Discover an “action” in videos can be very interesting — let’s imagine the possibilities: detecting someone in danger, a characteristic movement in space to detect asteroids, meteorologic events from satellite images, sign language, and many more.

Detecting an action is possible by analyzing a series of images (that we name “frames”) that are taken in time. The Time Distributed layer provided by Keras helps a lot to make it easy to try. Our previous article explained how that works.

Let’s remind the “Time Distributed layer” concept, here with a ConvNet :

Now let’s practice 🏄.

Get Data then practice

In the earlier article, I got several comments of people wondering how to send the “sequence” to the model, as Keras only offers an Image Data Generator that flows “one” image batches. The answer is, we need to create our generator that can produce batches of N frames.

For this example, I will use the HMDB data set that provides several videos classified per action. It’s free to download and use.

HMDB: a large human motion database

This data set provides several .rar files named with the action that happens in the video.

The videos are short and with good resolution, enough to play with machine learning.

The Data generator

Usually, if you’re using Keras, you like to use ImageDataGenerator that will “flow” images from classified directories. That’s very easy to use and you can quickly make data augmentation (image manipulation to have more train samples). That’s OK for “single” image recognition, but not for our work.

Why?

The image generator yields (N, W, H, C) data, where N is the batch size, W and H are width and height, and C is the number of channels (3 for RGB, 1 for grayscaled images).

But we need to send a sequence, we need to send several frames. The needed shape is (N, F, W, H, C) — where F is the number of frames for our sequence. For example, if we train a sequence of 5 images that are RBG and with 112×112 size, the shape should be (N, 5, 112, 112, 3). See?

The image data generator from Keras cannot produce such a format.

The second thing to manage is that each video hasn’t got the same number of frames. If the video is 5 seconds long and encoded with 24 frames per second, so there are 5 x 24 = 120 images for the entire video. But the other videos can be 10 seconds long, or 2 seconds… 😱

So, what can we do?

The first method is to get 5 first images from 0, then from 1, and so on…

That’s only possible if you’re certain that the “action” you want to predict happens in those 5 frames. But that’s rarely the case. Each video dataset I used has got a little (or big) time at the beginning and the end of the video where “no action” happens. So, should we ask the generator to edit the entire set of videos to remove those parts? Waste of time, isn’t it?

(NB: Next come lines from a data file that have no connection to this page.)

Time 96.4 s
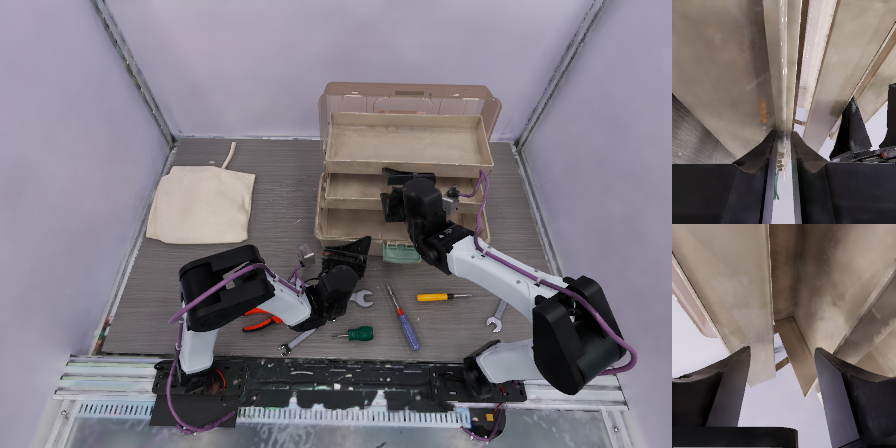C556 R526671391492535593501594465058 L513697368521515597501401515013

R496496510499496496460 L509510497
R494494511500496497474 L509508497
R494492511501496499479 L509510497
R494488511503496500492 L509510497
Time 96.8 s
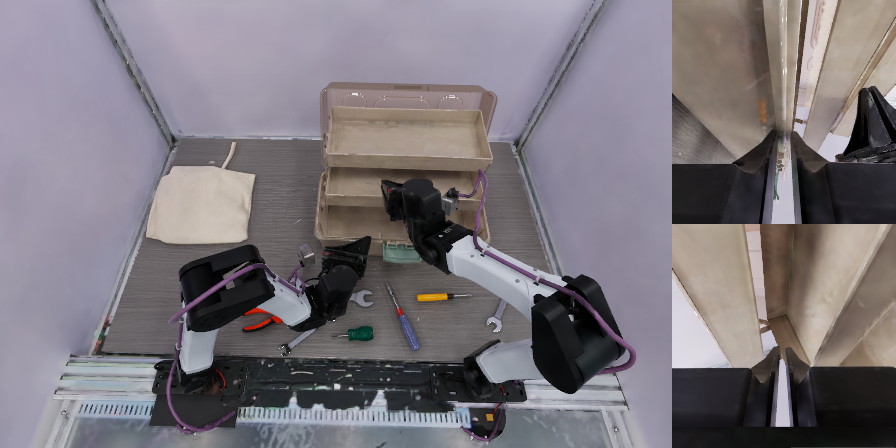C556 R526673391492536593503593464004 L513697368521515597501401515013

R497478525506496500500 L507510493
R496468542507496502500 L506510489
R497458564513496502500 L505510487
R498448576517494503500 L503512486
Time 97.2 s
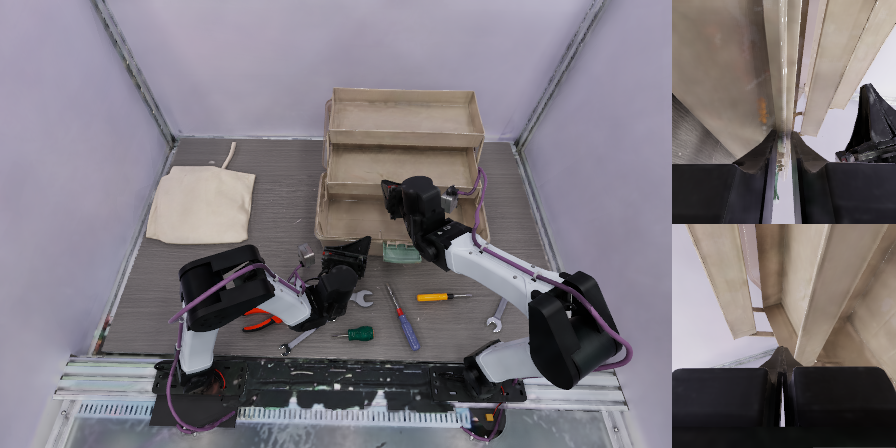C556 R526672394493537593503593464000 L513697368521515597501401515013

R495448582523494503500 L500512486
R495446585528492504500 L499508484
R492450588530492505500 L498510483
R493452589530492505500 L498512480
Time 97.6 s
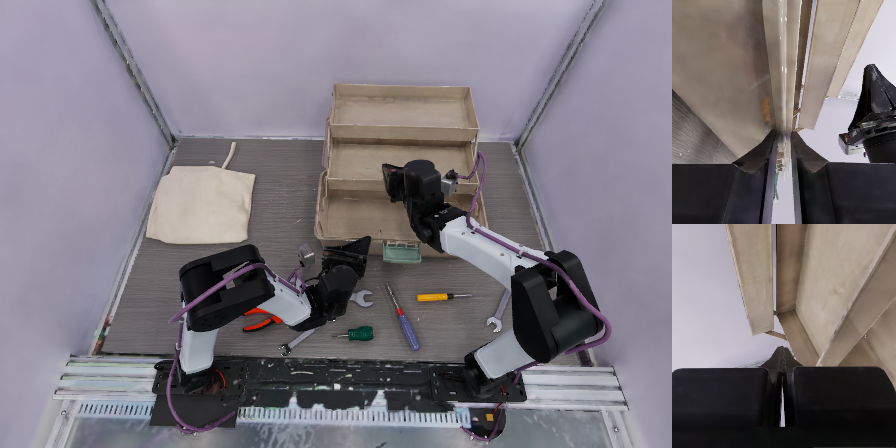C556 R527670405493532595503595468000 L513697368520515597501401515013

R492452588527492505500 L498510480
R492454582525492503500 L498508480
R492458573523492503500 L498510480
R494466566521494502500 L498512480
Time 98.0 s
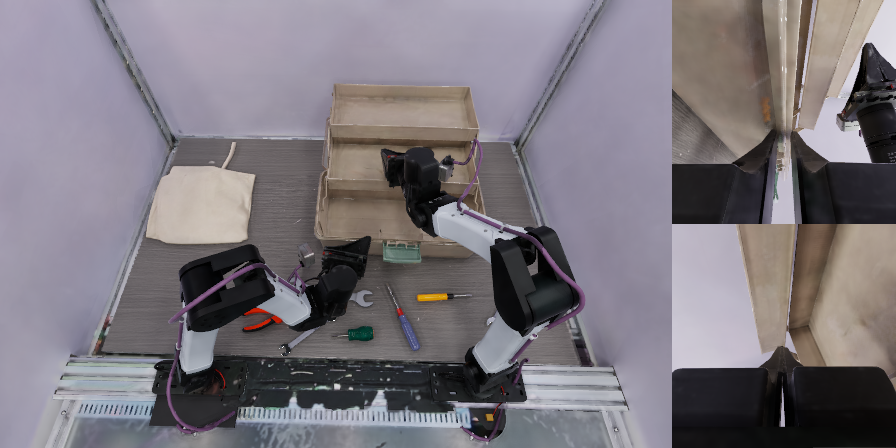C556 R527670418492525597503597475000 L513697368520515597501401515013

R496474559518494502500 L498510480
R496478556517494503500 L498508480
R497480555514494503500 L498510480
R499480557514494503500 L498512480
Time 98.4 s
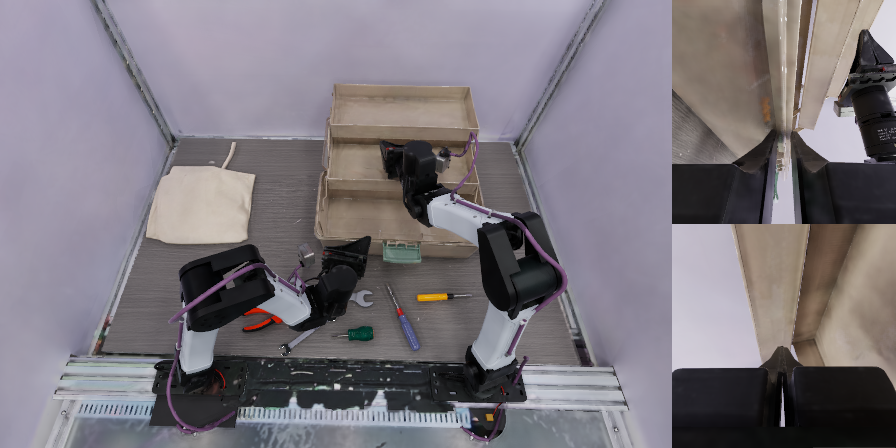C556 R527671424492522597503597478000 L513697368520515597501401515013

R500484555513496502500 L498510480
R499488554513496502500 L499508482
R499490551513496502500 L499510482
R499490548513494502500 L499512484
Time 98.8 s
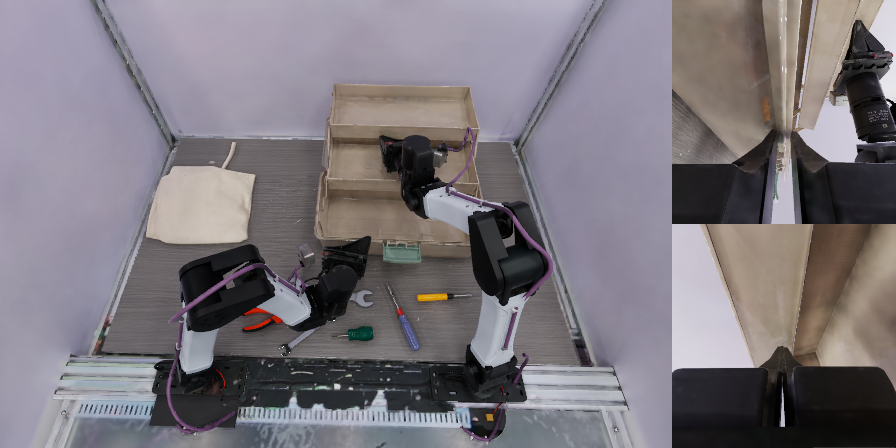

The second possibility is to pick 5 distributed images from the entire video.

It’s more efficient because if the first or last frames of the video have got no action, I’m sure to avoid them. The second benefit is that I now have the entire movement in the sequence.

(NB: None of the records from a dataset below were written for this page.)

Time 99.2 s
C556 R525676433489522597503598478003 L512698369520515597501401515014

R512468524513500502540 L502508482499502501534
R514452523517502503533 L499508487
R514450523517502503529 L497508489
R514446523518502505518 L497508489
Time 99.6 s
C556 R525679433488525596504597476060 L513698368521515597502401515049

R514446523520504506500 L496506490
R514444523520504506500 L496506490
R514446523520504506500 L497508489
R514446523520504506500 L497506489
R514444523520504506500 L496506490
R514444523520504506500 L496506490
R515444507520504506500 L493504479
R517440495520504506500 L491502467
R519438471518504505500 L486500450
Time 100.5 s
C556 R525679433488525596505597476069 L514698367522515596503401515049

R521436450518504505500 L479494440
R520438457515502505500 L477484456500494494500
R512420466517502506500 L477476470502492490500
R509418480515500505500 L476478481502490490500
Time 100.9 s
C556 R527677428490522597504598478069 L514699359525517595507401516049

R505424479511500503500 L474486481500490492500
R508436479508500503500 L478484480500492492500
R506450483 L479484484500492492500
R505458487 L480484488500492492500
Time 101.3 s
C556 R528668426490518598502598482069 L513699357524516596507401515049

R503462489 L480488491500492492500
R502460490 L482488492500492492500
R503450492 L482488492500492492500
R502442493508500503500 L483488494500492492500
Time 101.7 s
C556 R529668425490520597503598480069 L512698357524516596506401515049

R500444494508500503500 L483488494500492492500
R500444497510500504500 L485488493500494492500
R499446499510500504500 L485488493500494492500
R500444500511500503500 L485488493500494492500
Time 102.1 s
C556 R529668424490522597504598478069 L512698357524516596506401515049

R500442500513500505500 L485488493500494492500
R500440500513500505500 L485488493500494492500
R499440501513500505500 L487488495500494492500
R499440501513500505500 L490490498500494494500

The only thing to do is to prepare a custom Generator (that extends Sequence) that can:

read the video (let’s use OpenCV)
pick N frames
return batches

OK, go, I give you a couple of minutes to create it…

Just kidding — I give you mine! 😋

My generator can extract some frames, resize them, create a batch… It respects what Keras needs to “fit” the model for training time. It also creates validation data by splitting the input data set.

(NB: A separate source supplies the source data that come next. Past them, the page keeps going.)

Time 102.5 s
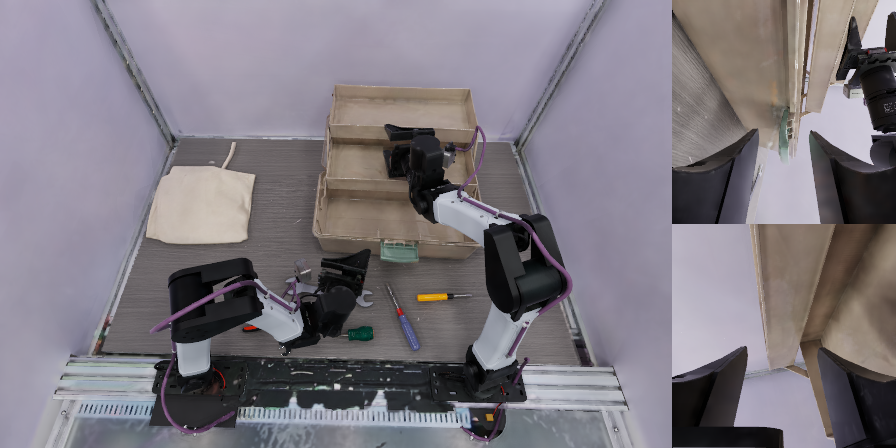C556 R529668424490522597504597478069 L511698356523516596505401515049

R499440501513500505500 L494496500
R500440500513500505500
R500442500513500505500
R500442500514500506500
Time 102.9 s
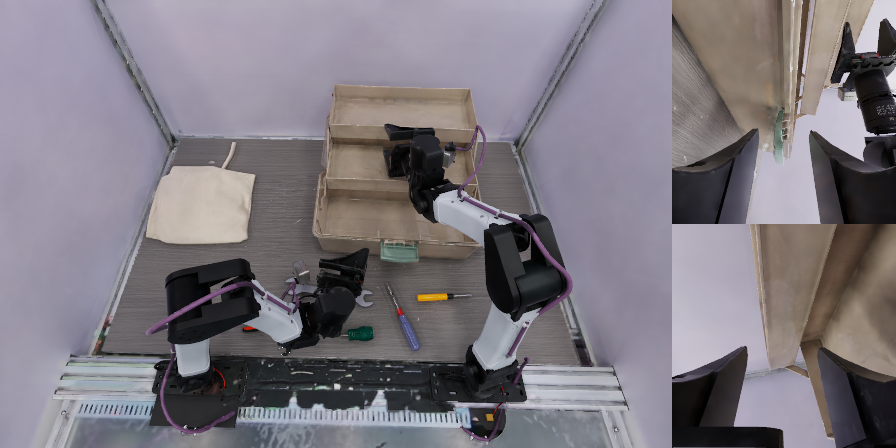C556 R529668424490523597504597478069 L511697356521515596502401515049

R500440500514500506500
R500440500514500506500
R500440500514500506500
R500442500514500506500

It uses OpenCV to capture video from files. And since we don’t need to train with the entire frameset, it knows how to extract a portion of frames from the video.

The VideoFrameGenerator I created can be installed via pip command:

pip install keras-video-generators

keras-video-generators

You can check sources on my Github page:

metal3d/keras-video-generators

My video frame generator can take ImageDataGenerator to produce data augmented frameset from the input videos.
You can say I’m nice, say it! 😜

Truly, there are 3 different generators included. But for now, let’s stick with the simple keras_video.VideoFrameGenerator which is very easy to use.

Finally, it can also keep the not-augmented original frames in a cache, and it tries to pick frames by avoiding the firsts ones to be sure that “something happens” in frames.

⚠️ About memory, if you’ve got a huge data set, so leave use_frame_cache to False

About the frame cache, it’s populated when you run the first epoch of training. Then, when the generator has proceeded the entire video, it will pick frames from memory instead of reading the video file again. OK, that’s sufficient to work I presume.

Use the Video generator 🎬

ℹ️ Be sure you’ve installed keras-video-generators package.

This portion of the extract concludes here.